Suâl: “Şu Meşrutiyet, büyüklerimizi, beylerimizi kırdı; fakat bazıları da müstehak idi. Hem de, maddeten bir şey görmeden yalnız Meşrutiyetin namını işitmekle, kendi kendilerine düştüler. Bunun hikmeti nedir?”
Cevap: Manen her bir zamanın bir hükmü ve hükümranı vardır. Sizin ıstılahınızca, o zamanın makinesini çeviren bir ağa lâzımdır. İşte zaman-ı istibdadın hâkim-i manevîsi kuvvet idi; kimin kılıcı keskin, kalbi kàsî olsa idi, yükselirdi. Fakat zaman-ı Meşrutiyetin zembereği, ruhu, kuvveti, hâkimi, ağası haktır, akıldır, marifettir, kanundur, efkâr-ı âmmedir; kimin aklı keskin, kalbi parlak olursa, yalnız o yükselecektir. İlim yaşını aldıkça tezayüd, kuvvet ihtiyarlandıkça tenakus ettiklerinden, kuvvete istinad eden Kurûn-u Vustâ hükûmetleri inkıraza mahkûm olup, asr-ı hâzır hükûmetleri ilme istinad ettiklerinden, Hızırvârî bir ömre mazhardırlar.
İşte ey Kürtler! Sizin bey ve ağa, hatta şeyhleriniz dahi eğer kuvvete istinad ile kılıçları keskin ise bizzarure düşeceklerdir; hem de müstehaktırlar. Eğer akla istinad ile cebir yerine muhabbeti istimal ve hissiyatı efkâra tâbi ise o düşmeyecek, belki yükselecektir.
Suâl: “Neden şu inkılâb-ı hükûmet, her şeyde bir inkılâb getirdi?”
Cevap: “İnsanlar kendi idarecilerinin yolundadırlar.” [Keşfü’l-Hafâ, 2:311] sırrınca, istibdat herkesin damarlarına sirayet etmişti, çok nam ve suretlerde kendini gösteriyordu, çok dam ve plânlar istimal ediyordu. Hatta benim gibi bir adam, ilmi vasıta edip tahakküm ediyor idi veyahut sehavet-i milliyeyi sû-i istimal ederdi. Veyahut şu şeyh gibi necabeti sebebiyle herkes onun hatırını tutarak –tutmakla mükellef bildiğinden– tahakküm ve istibdat ediyordu.

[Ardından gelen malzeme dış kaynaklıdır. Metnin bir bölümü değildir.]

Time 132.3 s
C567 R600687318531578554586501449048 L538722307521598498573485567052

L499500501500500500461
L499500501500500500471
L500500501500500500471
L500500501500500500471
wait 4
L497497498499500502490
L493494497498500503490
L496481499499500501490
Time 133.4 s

Eski Said Dönemi Eserleri, Münazarat, s. 165
LÛGATÇE:
asr-ı hâzır: şimdiki asır.
efkâr-ı âmme: halkın düşüncesi ve fikirleri, kamuoyu.

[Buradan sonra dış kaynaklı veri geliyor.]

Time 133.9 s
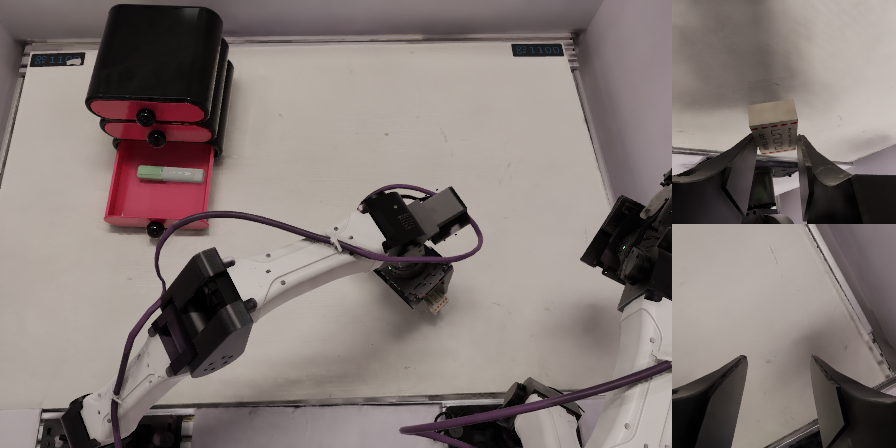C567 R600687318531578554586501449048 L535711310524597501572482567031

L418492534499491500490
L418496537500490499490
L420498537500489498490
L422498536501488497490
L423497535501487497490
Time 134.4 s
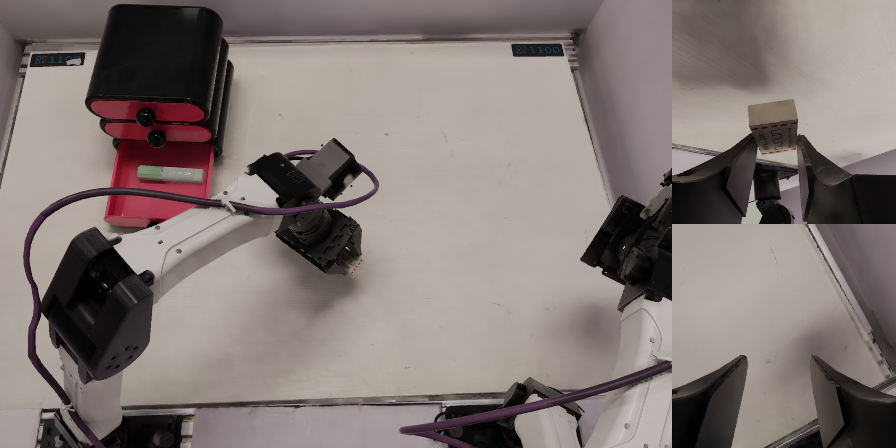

inkıraz: sönme, son bulma, yıkılma.
istibdat: keyfî, baskıcı idare şekli, diktatörlük, despotluk.
kàsî: katı, duygusuz.
Kurûn-u Vustâ: Orta Çağ.
marifet: bilgi, hüner, ustalık.
Meşrutiyet: Osmanlılarda 1876 Anayasasıyla başlayan, 1908 değişikliğiyle devam eden hukukî ve siyasî döneme verilen ad.
müstebit: baskı uygulayan, tahakküm eden, zorba, despot, diktatör.
sehavet-i milliye: milletin cömertliği.
tenakus: noksanlaşma, azalma.
tezayüd: artma, çoğalma.
zaman-ı istibdat: istibdat zamanı, baskı dönemi.